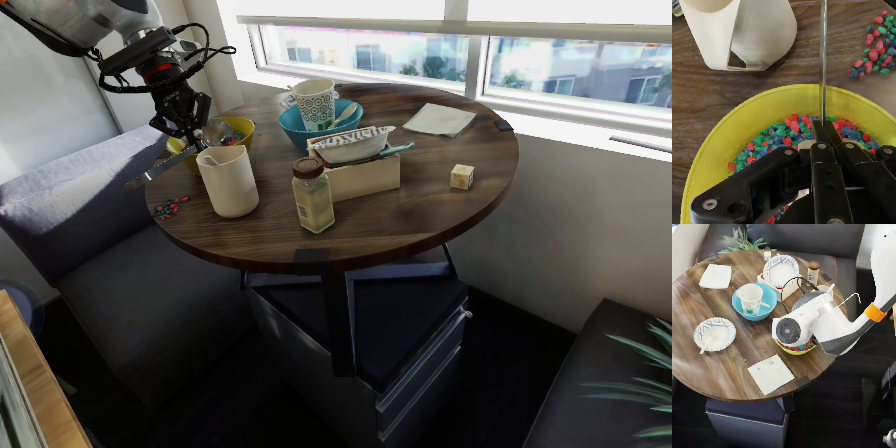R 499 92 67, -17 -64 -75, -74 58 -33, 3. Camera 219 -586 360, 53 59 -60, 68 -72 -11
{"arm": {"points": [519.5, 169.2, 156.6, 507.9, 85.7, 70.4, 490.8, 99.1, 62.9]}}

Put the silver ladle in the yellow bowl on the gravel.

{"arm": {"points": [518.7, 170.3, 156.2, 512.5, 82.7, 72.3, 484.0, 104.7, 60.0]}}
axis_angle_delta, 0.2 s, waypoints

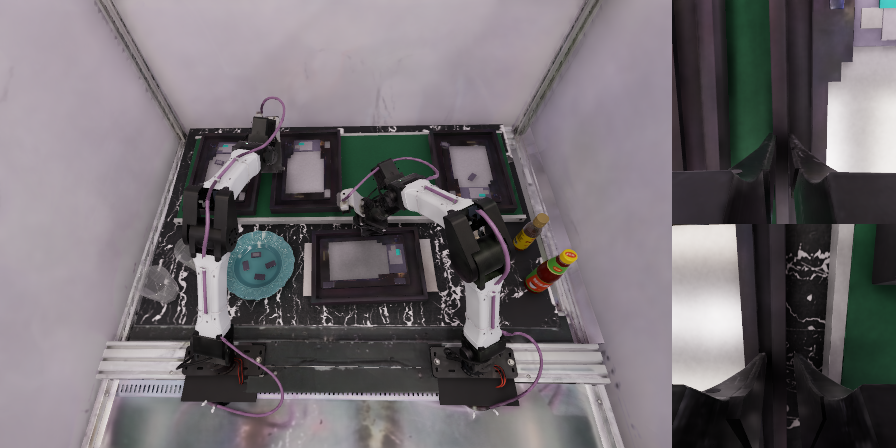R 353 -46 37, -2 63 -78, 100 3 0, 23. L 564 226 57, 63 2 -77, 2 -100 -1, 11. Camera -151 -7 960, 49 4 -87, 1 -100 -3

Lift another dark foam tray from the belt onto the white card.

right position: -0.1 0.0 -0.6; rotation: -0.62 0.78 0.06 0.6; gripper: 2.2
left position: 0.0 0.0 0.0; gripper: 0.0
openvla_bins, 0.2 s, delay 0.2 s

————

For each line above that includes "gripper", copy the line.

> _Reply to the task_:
right position: -0.1 0.0 -0.6; rotation: -0.62 0.78 0.06 0.6; gripper: 2.2
left position: 0.0 0.0 0.0; gripper: 0.0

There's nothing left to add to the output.